The fierce-looking woman stared at her, her expression slowly turning into that of curiosity and wonder. She strode into the room, crossing it quickly and tossing aside a javelin, and a sword that Zamba thought she recognized before dropping the soup bowl and scampering away.

The woman caught her shoulder easily, spinning her around and holding her at arms length. "Can you bend metal?" She asked the freaked-out girl. It took a moment for the question to register in Zamba's mind. 'Wait, what?'

The woman smiled. "I though so. You're a neophyte, aren't you?"

Zamba stared at the woman, looking confused. "A what?"

"You're a metal nymph, a fledgling metal nymph. Just learning how to bend and twist metals? " The fierce-woman asked, pulling Zamba over to the metal pendulum.
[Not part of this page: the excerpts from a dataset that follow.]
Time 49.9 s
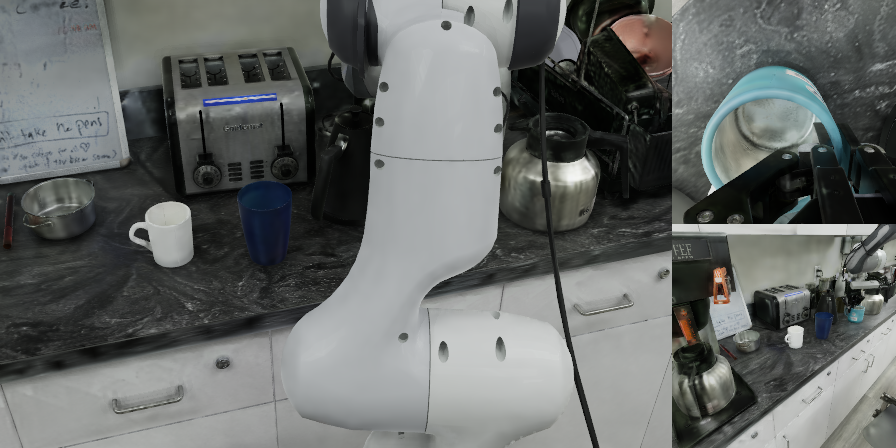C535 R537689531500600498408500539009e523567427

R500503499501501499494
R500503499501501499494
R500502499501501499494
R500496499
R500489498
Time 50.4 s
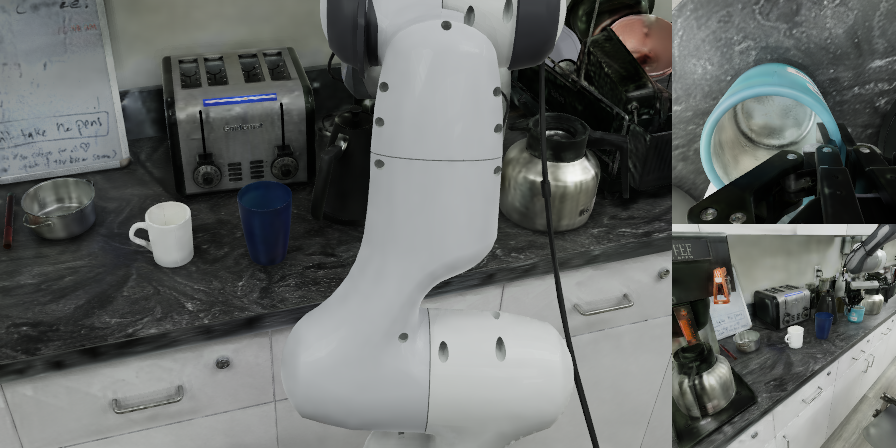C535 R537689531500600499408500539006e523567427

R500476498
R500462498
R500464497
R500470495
"Uh, um, No?" She lied, not wanting to be taken someplace.

The woman ignored her. "Sit here." She said, pushing Zamba into a stool seat at the table. "Watch." She instructed, grabbing a hold of the metal swinging on the rope. The woman took her other hand and plunged it into the metal.

Slightly fascinated, Zamba watched as veins of a coppery color slithered through the darker metal on the pendulum. It slowly blended until there wasn't a trace of the dark metal left. A large copper slab now hung in its place.

Zamba turned to the woman. "Who are you?" She asked. "Who are you; seeing as you broke into my house and raided my kitchen." The woman shot back, smiling slightly.

"Zamba Nessrhor." Zamba blurted.

"Well, Zamba, I'm Sarama. I am a metal nymph, as you could probably tell by now." The fierce-looking woman smiled wanly again.

Zamba stared around at the house, and then looked to the older metal nymph. "Teach me."